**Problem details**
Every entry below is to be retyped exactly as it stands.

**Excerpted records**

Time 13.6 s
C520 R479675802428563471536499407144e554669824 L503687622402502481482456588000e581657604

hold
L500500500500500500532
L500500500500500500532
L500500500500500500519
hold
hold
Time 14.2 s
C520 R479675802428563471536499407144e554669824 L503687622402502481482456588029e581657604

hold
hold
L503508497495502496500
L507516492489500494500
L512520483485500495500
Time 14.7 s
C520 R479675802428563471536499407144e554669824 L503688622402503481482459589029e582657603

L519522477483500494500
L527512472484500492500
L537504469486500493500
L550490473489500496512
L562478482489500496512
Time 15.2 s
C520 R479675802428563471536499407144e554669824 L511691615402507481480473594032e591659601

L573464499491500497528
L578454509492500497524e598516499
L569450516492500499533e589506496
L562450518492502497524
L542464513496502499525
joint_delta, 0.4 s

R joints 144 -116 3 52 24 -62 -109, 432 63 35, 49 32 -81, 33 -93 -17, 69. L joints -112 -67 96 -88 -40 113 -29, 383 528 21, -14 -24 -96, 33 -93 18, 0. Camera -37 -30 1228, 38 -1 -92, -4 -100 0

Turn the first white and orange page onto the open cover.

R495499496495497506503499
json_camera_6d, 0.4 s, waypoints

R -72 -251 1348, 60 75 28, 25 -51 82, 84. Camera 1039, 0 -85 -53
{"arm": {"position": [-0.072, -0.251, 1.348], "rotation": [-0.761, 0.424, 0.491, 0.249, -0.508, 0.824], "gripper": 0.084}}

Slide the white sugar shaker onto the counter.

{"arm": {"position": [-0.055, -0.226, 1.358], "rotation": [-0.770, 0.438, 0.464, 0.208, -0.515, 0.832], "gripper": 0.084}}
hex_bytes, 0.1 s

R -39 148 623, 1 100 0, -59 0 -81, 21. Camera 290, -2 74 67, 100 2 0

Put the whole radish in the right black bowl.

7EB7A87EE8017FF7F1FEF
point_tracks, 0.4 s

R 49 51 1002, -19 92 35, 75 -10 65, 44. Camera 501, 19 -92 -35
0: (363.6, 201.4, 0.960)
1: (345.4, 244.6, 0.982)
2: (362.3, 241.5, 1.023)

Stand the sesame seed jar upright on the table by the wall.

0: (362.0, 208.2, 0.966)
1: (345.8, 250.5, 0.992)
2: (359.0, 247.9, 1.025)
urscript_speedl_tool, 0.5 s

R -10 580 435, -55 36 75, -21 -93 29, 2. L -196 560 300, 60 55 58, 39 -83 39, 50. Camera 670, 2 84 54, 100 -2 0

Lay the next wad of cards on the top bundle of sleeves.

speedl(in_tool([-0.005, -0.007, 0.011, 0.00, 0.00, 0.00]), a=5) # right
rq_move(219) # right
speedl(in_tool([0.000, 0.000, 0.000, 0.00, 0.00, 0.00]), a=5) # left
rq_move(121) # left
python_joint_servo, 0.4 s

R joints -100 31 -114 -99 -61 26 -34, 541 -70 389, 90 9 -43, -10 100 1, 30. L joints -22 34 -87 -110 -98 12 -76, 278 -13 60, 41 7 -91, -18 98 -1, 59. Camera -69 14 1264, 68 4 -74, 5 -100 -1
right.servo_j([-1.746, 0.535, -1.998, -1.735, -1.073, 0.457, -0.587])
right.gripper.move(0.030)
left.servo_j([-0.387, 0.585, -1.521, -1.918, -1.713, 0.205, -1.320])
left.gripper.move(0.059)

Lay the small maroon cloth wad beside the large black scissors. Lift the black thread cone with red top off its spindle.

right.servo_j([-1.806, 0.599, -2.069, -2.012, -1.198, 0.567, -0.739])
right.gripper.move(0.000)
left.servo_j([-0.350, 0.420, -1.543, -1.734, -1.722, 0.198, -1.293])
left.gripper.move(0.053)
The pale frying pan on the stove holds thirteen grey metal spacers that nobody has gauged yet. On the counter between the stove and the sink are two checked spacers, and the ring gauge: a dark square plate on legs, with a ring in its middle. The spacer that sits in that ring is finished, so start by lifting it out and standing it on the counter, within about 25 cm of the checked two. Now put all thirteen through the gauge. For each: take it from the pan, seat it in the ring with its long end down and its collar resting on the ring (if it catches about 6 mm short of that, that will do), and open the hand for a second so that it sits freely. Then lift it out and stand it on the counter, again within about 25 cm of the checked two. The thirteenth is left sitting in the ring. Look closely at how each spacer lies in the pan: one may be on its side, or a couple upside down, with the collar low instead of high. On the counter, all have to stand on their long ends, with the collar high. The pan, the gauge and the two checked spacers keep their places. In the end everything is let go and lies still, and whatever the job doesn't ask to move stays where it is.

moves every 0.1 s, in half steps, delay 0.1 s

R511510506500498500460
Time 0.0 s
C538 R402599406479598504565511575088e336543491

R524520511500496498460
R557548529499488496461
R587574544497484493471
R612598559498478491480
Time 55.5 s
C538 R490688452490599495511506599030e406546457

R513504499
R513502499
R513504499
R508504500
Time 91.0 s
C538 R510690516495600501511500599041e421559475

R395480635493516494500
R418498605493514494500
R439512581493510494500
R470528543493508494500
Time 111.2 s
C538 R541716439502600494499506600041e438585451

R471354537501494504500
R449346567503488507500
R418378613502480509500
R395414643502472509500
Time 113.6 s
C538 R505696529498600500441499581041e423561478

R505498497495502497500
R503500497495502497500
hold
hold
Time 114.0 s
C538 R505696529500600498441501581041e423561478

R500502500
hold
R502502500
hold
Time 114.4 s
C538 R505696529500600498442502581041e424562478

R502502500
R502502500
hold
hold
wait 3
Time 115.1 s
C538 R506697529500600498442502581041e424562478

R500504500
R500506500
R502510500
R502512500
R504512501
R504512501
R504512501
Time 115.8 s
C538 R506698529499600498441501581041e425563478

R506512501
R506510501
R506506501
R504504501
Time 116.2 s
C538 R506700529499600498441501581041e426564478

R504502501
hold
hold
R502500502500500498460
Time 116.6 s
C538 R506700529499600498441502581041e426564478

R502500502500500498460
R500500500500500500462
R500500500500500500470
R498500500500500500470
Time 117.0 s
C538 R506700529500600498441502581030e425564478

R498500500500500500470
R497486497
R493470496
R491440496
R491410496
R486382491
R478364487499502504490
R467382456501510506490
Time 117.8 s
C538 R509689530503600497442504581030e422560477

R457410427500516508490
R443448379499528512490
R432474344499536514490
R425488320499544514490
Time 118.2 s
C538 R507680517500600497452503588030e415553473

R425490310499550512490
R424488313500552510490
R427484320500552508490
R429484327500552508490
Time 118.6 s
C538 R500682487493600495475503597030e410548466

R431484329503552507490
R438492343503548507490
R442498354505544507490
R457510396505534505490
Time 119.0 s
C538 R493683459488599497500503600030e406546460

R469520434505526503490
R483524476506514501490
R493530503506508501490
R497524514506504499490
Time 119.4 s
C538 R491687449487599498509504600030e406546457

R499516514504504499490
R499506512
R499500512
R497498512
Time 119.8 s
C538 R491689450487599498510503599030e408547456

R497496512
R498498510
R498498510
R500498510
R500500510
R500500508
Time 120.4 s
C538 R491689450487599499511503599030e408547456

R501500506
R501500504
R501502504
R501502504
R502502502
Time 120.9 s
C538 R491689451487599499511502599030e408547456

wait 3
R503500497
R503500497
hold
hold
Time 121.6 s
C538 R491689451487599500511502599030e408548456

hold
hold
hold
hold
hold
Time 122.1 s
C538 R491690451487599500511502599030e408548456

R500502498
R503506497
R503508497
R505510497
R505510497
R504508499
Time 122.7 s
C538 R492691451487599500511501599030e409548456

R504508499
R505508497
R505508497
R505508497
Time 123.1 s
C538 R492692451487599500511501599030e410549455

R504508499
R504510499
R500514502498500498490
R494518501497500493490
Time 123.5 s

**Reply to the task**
Time 13.6 s
C520 R479675802428563471536499407144e554669824 L503687622402502481482456588000e581657604

hold
L500500500500500500532
L500500500500500500532
L500500500500500500519
hold
hold
Time 14.2 s
C520 R479675802428563471536499407144e554669824 L503687622402502481482456588029e581657604

hold
hold
L503508497495502496500
L507516492489500494500
L512520483485500495500
Time 14.7 s
C520 R479675802428563471536499407144e554669824 L503688622402503481482459589029e582657603

L519522477483500494500
L527512472484500492500
L537504469486500493500
L550490473489500496512
L562478482489500496512
Time 15.2 s
C520 R479675802428563471536499407144e554669824 L511691615402507481480473594032e591659601

L573464499491500497528
L578454509492500497524e598516499
L569450516492500499533e589506496
L562450518492502497524
L542464513496502499525
joint_delta, 0.4 s

R joints 144 -116 3 52 24 -62 -109, 432 63 35, 49 32 -81, 33 -93 -17, 69. L joints -112 -67 96 -88 -40 113 -29, 383 528 21, -14 -24 -96, 33 -93 18, 0. Camera -37 -30 1228, 38 -1 -92, -4 -100 0

Turn the first white and orange page onto the open cover.

R495499496495497506503499
json_camera_6d, 0.4 s, waypoints

R -72 -251 1348, 60 75 28, 25 -51 82, 84. Camera 1039, 0 -85 -53
{"arm": {"position": [-0.072, -0.251, 1.348], "rotation": [-0.761, 0.424, 0.491, 0.249, -0.508, 0.824], "gripper": 0.084}}

Slide the white sugar shaker onto the counter.

{"arm": {"position": [-0.055, -0.226, 1.358], "rotation": [-0.770, 0.438, 0.464, 0.208, -0.515, 0.832], "gripper": 0.084}}
hex_bytes, 0.1 s

R -39 148 623, 1 100 0, -59 0 -81, 21. Camera 290, -2 74 67, 100 2 0

Put the whole radish in the right black bowl.

7EB7A87EE8017FF7F1FEF
point_tracks, 0.4 s

R 49 51 1002, -19 92 35, 75 -10 65, 44. Camera 501, 19 -92 -35
0: (363.6, 201.4, 0.960)
1: (345.4, 244.6, 0.982)
2: (362.3, 241.5, 1.023)

Stand the sesame seed jar upright on the table by the wall.

0: (362.0, 208.2, 0.966)
1: (345.8, 250.5, 0.992)
2: (359.0, 247.9, 1.025)
urscript_speedl_tool, 0.5 s

R -10 580 435, -55 36 75, -21 -93 29, 2. L -196 560 300, 60 55 58, 39 -83 39, 50. Camera 670, 2 84 54, 100 -2 0

Lay the next wad of cards on the top bundle of sleeves.

speedl(in_tool([-0.005, -0.007, 0.011, 0.00, 0.00, 0.00]), a=5) # right
rq_move(219) # right
speedl(in_tool([0.000, 0.000, 0.000, 0.00, 0.00, 0.00]), a=5) # left
rq_move(121) # left
python_joint_servo, 0.4 s

R joints -100 31 -114 -99 -61 26 -34, 541 -70 389, 90 9 -43, -10 100 1, 30. L joints -22 34 -87 -110 -98 12 -76, 278 -13 60, 41 7 -91, -18 98 -1, 59. Camera -69 14 1264, 68 4 -74, 5 -100 -1
right.servo_j([-1.746, 0.535, -1.998, -1.735, -1.073, 0.457, -0.587])
right.gripper.move(0.030)
left.servo_j([-0.387, 0.585, -1.521, -1.918, -1.713, 0.205, -1.320])
left.gripper.move(0.059)

Lay the small maroon cloth wad beside the large black scissors. Lift the black thread cone with red top off its spindle.

right.servo_j([-1.806, 0.599, -2.069, -2.012, -1.198, 0.567, -0.739])
right.gripper.move(0.000)
left.servo_j([-0.350, 0.420, -1.543, -1.734, -1.722, 0.198, -1.293])
left.gripper.move(0.053)
The pale frying pan on the stove holds thirteen grey metal spacers that nobody has gauged yet. On the counter between the stove and the sink are two checked spacers, and the ring gauge: a dark square plate on legs, with a ring in its middle. The spacer that sits in that ring is finished, so start by lifting it out and standing it on the counter, within about 25 cm of the checked two. Now put all thirteen through the gauge. For each: take it from the pan, seat it in the ring with its long end down and its collar resting on the ring (if it catches about 6 mm short of that, that will do), and open the hand for a second so that it sits freely. Then lift it out and stand it on the counter, again within about 25 cm of the checked two. The thirteenth is left sitting in the ring. Look closely at how each spacer lies in the pan: one may be on its side, or a couple upside down, with the collar low instead of high. On the counter, all have to stand on their long ends, with the collar high. The pan, the gauge and the two checked spacers keep their places. In the end everything is let go and lies still, and whatever the job doesn't ask to move stays where it is.

moves every 0.1 s, in half steps, delay 0.1 s

R511510506500498500460
Time 0.0 s
C538 R402599406479598504565511575088e336543491

R524520511500496498460
R557548529499488496461
R587574544497484493471
R612598559498478491480
Time 55.5 s
C538 R490688452490599495511506599030e406546457

R513504499
R513502499
R513504499
R508504500
Time 91.0 s
C538 R510690516495600501511500599041e421559475

R395480635493516494500
R418498605493514494500
R439512581493510494500
R470528543493508494500
Time 111.2 s
C538 R541716439502600494499506600041e438585451

R471354537501494504500
R449346567503488507500
R418378613502480509500
R395414643502472509500
Time 113.6 s
C538 R505696529498600500441499581041e423561478

R505498497495502497500
R503500497495502497500
hold
hold
Time 114.0 s
C538 R505696529500600498441501581041e423561478

R500502500
hold
R502502500
hold
Time 114.4 s
C538 R505696529500600498442502581041e424562478

R502502500
R502502500
hold
hold
wait 3
Time 115.1 s
C538 R506697529500600498442502581041e424562478

R500504500
R500506500
R502510500
R502512500
R504512501
R504512501
R504512501
Time 115.8 s
C538 R506698529499600498441501581041e425563478

R506512501
R506510501
R506506501
R504504501
Time 116.2 s
C538 R506700529499600498441501581041e426564478

R504502501
hold
hold
R502500502500500498460
Time 116.6 s
C538 R506700529499600498441502581041e426564478

R502500502500500498460
R500500500500500500462
R500500500500500500470
R498500500500500500470
Time 117.0 s
C538 R506700529500600498441502581030e425564478

R498500500500500500470
R497486497
R493470496
R491440496
R491410496
R486382491
R478364487499502504490
R467382456501510506490
Time 117.8 s
C538 R509689530503600497442504581030e422560477

R457410427500516508490
R443448379499528512490
R432474344499536514490
R425488320499544514490
Time 118.2 s
C538 R507680517500600497452503588030e415553473

R425490310499550512490
R424488313500552510490
R427484320500552508490
R429484327500552508490
Time 118.6 s
C538 R500682487493600495475503597030e410548466

R431484329503552507490
R438492343503548507490
R442498354505544507490
R457510396505534505490
Time 119.0 s
C538 R493683459488599497500503600030e406546460

R469520434505526503490
R483524476506514501490
R493530503506508501490
R497524514506504499490
Time 119.4 s
C538 R491687449487599498509504600030e406546457

R499516514504504499490
R499506512
R499500512
R497498512
Time 119.8 s
C538 R491689450487599498510503599030e408547456

R497496512
R498498510
R498498510
R500498510
R500500510
R500500508
Time 120.4 s
C538 R491689450487599499511503599030e408547456

R501500506
R501500504
R501502504
R501502504
R502502502
Time 120.9 s
C538 R491689451487599499511502599030e408547456

wait 3
R503500497
R503500497
hold
hold
Time 121.6 s
C538 R491689451487599500511502599030e408548456

hold
hold
hold
hold
hold
Time 122.1 s
C538 R491690451487599500511502599030e408548456

R500502498
R503506497
R503508497
R505510497
R505510497
R504508499
Time 122.7 s
C538 R492691451487599500511501599030e409548456

R504508499
R505508497
R505508497
R505508497
Time 123.1 s
C538 R492692451487599500511501599030e410549455

R504508499
R504510499
R500514502498500498490
R494518501497500493490
Time 123.5 s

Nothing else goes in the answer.